He added: "Asia and Europe are the prime areas that are the ripest for opportunity beyond North America, at least initially. Longer term, of course, this model for upcycling should be brought to the global south and to help create local food economies that are wasting less food, creating green jobs, feeding people, fighting hunger – but initially you've got to reach a certain kind of scale and proof of concept."

Kurzrock said ReGrained's strategy centres on a majority of its revenues coming through its business-to-business contracts, initially through ingredients but then through broader "partnerships". At present, ReGrained's flagship upcycled ingredient is called SuperGrain+, which is made from malt left over from beer-making.

"Initially from ingredient sales, starting with the brewers grain and later on this year we are looking to release our upcycled oat product that's made from oat milk residue," he explained. "Then there's a licencing model, too – it's not necessarily licencing, it might be joint ventures or joint operating agreements, but the partnership model of taking our process and putting it at manufacturers around the world."

Asked if he had an appetite to still try to grow ReGrained's consumer-facing products, Kurzrock added: "Warily, yes. We need to be careful of is that it's not taking undue resources because it's expensive and it's difficult to build a brand. We realised in 2020 when we discontinued the nutrition-bar product that it was no longer serving our strategy and it was actually creating drag against our mission.
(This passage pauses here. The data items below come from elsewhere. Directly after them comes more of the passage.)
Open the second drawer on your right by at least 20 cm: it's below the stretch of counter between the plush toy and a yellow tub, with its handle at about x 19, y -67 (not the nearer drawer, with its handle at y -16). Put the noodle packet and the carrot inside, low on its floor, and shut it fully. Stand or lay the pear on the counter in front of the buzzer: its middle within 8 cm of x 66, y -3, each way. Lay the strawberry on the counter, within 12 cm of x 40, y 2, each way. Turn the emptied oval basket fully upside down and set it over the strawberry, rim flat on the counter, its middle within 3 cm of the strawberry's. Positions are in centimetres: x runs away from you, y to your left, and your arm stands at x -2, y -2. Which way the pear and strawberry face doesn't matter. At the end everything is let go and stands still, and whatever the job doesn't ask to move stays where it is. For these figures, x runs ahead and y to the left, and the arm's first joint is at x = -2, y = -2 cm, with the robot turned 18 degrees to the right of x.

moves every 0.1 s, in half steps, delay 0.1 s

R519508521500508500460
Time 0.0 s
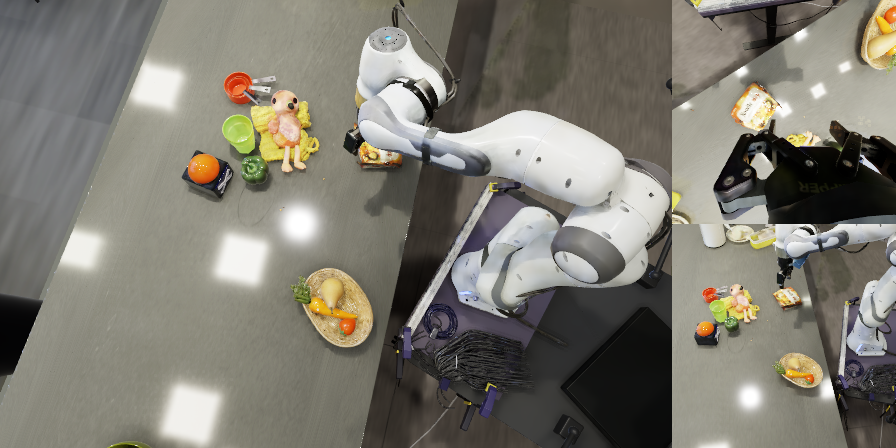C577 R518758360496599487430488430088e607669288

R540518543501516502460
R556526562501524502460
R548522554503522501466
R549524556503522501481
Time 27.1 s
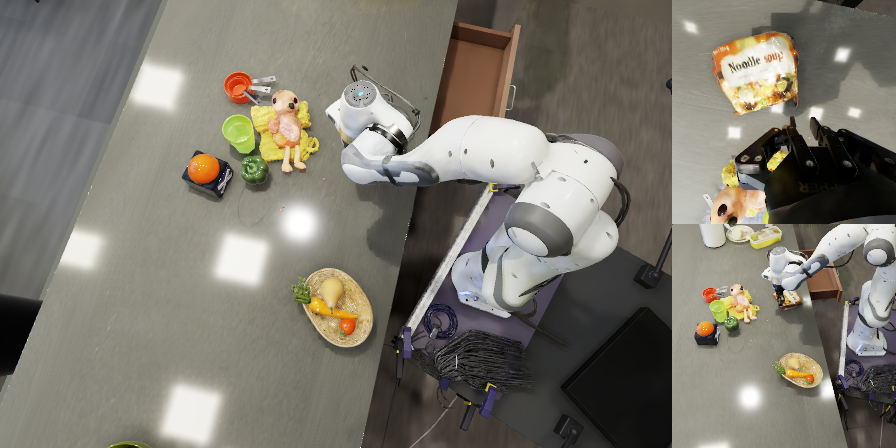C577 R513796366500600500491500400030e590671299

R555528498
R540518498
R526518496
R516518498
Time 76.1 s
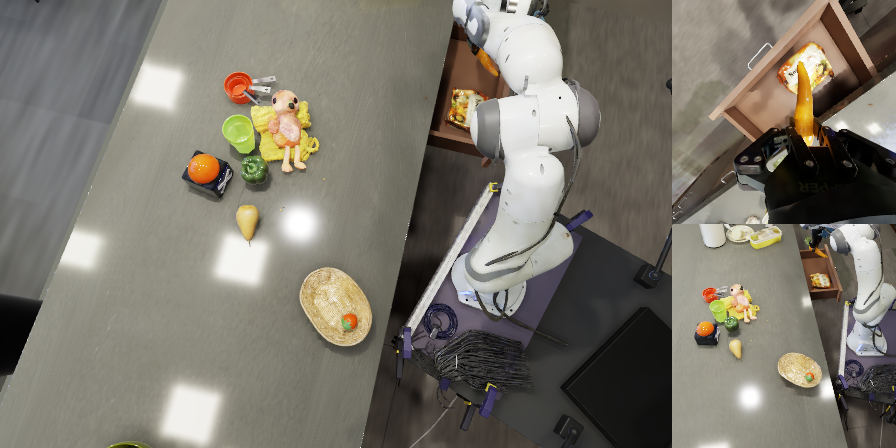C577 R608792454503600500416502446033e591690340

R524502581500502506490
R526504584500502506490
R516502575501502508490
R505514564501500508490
"We hope with this product [the puffed snacks], it's got much better margins out of the gates and its consumer acceptance seems to be favourable. We'd love to see it grow. We have other products that we could release, like baking mixes, breakfast items and whatnot and so it'll be interesting to see how much we focus on growing the existing products, just releasing smaller runs of other types of innovations to prove application, and generate more of the B2B activity for those product types."

Kurzrock refused to be drawn on ReGrained's annual sales and profits. The firm's existing investors include global ingredients business Griffith Foods and Italy-based food group Barilla.

In 2019, Oisix snapped up Purple Carrot, the US plant-based meal-kit firm, for an initial US$12.8m.